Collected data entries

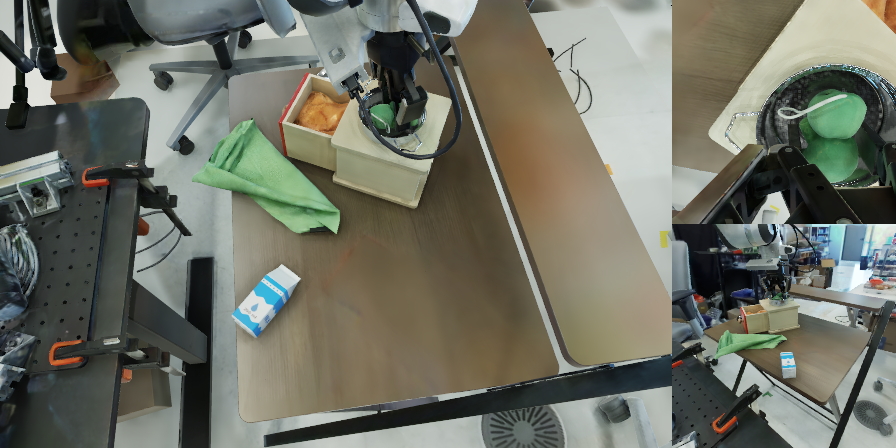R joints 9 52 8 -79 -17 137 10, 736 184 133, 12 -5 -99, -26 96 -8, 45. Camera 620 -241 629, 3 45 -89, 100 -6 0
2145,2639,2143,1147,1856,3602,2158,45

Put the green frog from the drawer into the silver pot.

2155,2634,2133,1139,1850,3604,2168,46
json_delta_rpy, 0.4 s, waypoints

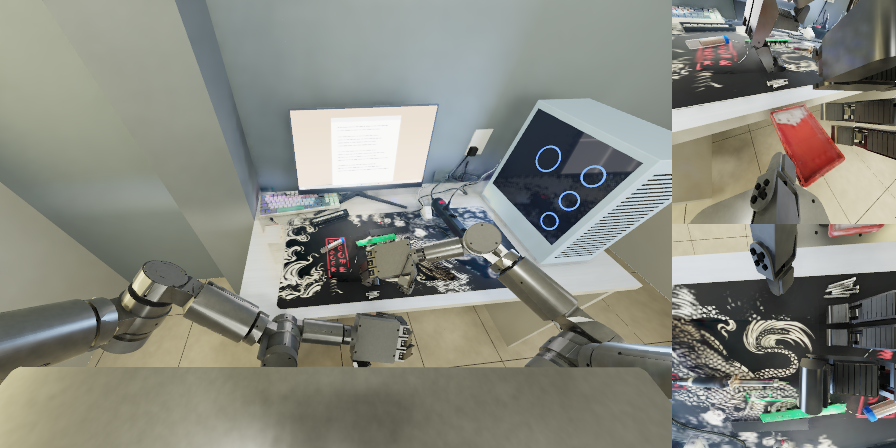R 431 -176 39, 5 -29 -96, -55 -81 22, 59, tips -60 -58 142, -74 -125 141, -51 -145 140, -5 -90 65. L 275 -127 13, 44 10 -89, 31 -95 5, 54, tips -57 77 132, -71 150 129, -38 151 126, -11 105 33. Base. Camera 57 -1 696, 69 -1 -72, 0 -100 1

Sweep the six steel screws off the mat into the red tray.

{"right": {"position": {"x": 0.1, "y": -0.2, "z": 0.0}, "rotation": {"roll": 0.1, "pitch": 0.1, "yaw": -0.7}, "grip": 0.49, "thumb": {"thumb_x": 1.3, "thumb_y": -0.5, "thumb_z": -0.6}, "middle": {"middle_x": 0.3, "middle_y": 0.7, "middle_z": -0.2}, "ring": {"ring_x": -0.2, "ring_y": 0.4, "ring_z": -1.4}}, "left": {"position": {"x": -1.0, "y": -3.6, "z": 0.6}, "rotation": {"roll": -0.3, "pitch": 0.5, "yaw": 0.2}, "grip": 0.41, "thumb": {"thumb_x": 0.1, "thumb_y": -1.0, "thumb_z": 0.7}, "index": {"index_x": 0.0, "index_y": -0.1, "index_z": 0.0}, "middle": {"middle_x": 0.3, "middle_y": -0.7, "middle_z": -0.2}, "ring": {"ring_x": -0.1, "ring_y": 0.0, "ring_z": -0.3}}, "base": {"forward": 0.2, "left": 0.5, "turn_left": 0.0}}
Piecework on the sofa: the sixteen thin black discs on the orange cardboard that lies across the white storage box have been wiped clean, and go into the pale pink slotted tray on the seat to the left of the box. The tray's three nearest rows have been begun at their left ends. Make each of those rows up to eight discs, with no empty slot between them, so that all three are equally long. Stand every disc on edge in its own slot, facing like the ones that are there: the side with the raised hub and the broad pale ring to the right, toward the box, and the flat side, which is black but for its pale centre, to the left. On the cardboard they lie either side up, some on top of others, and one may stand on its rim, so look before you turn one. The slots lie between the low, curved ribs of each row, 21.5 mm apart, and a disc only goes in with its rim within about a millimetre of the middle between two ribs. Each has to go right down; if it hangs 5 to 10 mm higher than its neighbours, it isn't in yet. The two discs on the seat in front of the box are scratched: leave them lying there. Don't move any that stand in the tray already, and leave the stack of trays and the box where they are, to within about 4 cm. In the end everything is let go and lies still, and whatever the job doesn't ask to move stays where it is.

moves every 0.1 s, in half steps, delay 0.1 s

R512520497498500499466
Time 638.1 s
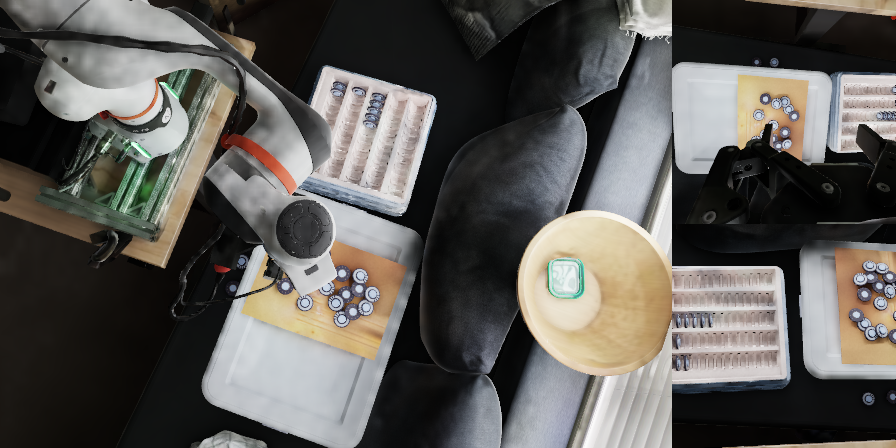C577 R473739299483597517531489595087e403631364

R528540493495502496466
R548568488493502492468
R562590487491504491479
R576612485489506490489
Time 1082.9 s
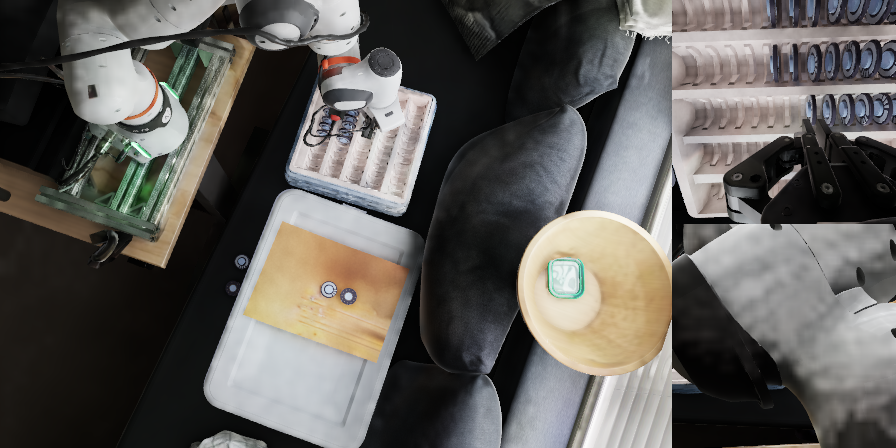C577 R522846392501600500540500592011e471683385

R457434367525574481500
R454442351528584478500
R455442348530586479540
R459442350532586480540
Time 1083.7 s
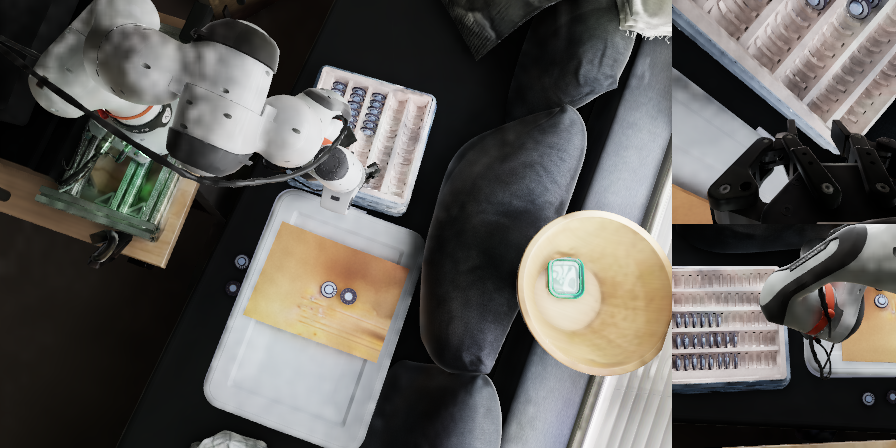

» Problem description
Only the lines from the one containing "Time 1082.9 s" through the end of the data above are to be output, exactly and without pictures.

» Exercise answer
Time 1082.9 s
C577 R522846392501600500540500592011e471683385

R457434367525574481500
R454442351528584478500
R455442348530586479540
R459442350532586480540
Time 1083.7 s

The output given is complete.